What do we understand by Human Ecology?

March 2, 2014, Montreal - Four RHSJ attended conferences offered by the Jerusalem Monastic Fraternities where about 60 people gathered to reflect, discuss and pray. Numerous speakers examined human existence from the beginning of life until death.

Brother Antoine-Emmanuel in his March 1 homily said :

And what is human ecology?
It is to listen to the language of our human nature
And to respond to it with coherence.
“For man is not only a freedom which creates self
Man is spirit and will, but he is also nature. 
And his will is just when he respects nature,
When he listens to it,
When he accepts himself for who he is,
When he accepts that he is not the creator of self.”
It is thus that “true human freedom is realized.”
(Benedict XVI. Discours au Reichstag. 22/09/2011)
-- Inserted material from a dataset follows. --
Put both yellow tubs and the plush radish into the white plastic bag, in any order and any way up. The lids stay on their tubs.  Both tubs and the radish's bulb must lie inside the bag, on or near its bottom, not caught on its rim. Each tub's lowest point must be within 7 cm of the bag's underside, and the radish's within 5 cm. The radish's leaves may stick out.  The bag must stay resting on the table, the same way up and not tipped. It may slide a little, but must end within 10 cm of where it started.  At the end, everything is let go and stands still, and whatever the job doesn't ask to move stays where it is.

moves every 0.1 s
You see our work in human ecology?
It is a matter of listening to our nature,
Of reading our nature,
And of responding to it with coherence.


He spoke a little more about this newness.
It is first the newness of listening to the Word of God
Because the Word of God is always new.
It is also the newness of the Tradition of the Church, of the history and finally the newness of advanced science, technology, medicine, philosophy.
The Subjects dealt with by different speakers spoke of the beginning of life until death:

What beauty ...
... in these images of the multiplication of cells in the first days of life which follow the conception of a small human being.
... in the adoption of very handicapped children.
... to be a witness of reconciliation at the end of life.
... to be a witness of the action of grace for the man who decides to celebrate in his hospital room his marriage with her to whom he could give witness to his love. 


Let us give thanks for a human ecology where science and medicine do not dominate human nature, but are put at the service of life.  And who teaches us this human ecology? Who introduces us to it? Children, the sick, handicapped persons, the dying. 
Is not the horizon of this ecology what Jesus prayed for: “Father, may they all be one as we are one.”